Page 1 of 1

PRM experiment using different size FASTA files returns totally different results

Posted: Tue Jul 17, 2018 2:02 pm
by Suola
Hi all,

I recently performed a targeted PRM experiment on Thermo QEplus, with about 60 target peptides from three different human proteins. Among other analyzes, I did two MaxQuant analyses just for giggles on the resulting data, one using a full human FASTA file from UniProt, and one with just the three proteins and their close relatives (ten proteins total) in the FASTA file. These ten proteins are also in the larger whole human proteome FASTA file. Otherwise, all MaxQuant parameters were exactly the same in these two analyses.

I was surprised to see that the results were very different.. The analysis using the small FASTA file returned total of nine peptides that belong to the three proteins of interest, the PEP values were all about 0.01 and the MaxQuant scores range from 4 to 22. The MS/MS counts are typically around 200.

The analysis using the larger fasta file returned eleven peptides that all belong to various proteins but no peptides that are related to my three proteins of interest. The PEP values range from 0.00010434 down to 8.20E-71 and MaxQuant scores from 56 to 146. The MS/MS counts are 1 for all the peptides.
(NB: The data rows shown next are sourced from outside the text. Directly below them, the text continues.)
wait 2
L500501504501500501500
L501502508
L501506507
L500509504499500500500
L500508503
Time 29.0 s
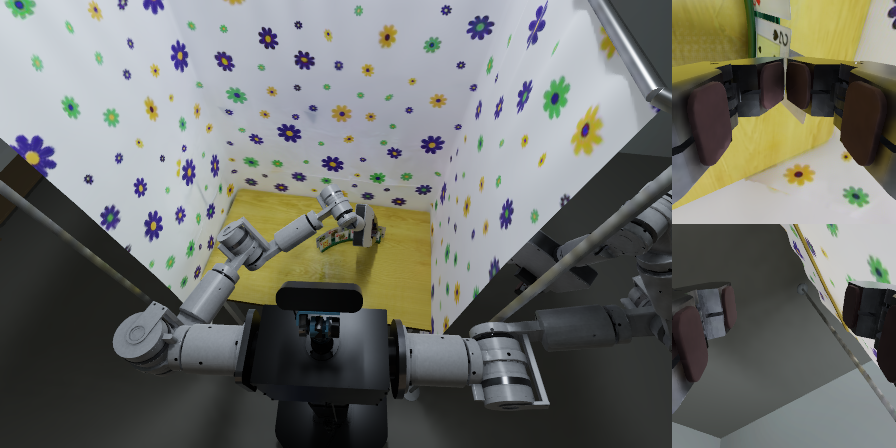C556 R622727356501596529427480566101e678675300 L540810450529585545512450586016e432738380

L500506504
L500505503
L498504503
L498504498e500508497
What does this data mean? Why does the larger FASTA file that contains all the sequences in the smaller one does not return the same peptides. Does the peptide scoring depend on the FASTA file size?

Best wishes,

Re: PRM experiment using different size FASTA files returns totally different results

Posted: Wed Sep 05, 2018 1:08 am
by aky
peptide scoring does not specifically depend on FASTA size but there is a correlation with database size. To clarify, DB size doesn't mean FASTA literally but rather the effective search space (or candidate peptide for a given spectrum). While the raw scoring is a goodness-of-fit measure (denoting how good is a match between a given peptide with my spectrum), the final evalue/pvalue or any other measure like PEP, is a global metric of confidence assessment. This means that it depends on which all peptides competed to match the spectrum, and how closely they matched to the spectrum is also defined their competitors. You have poor competitors, you look great. Your competitors are fierce, you barely win.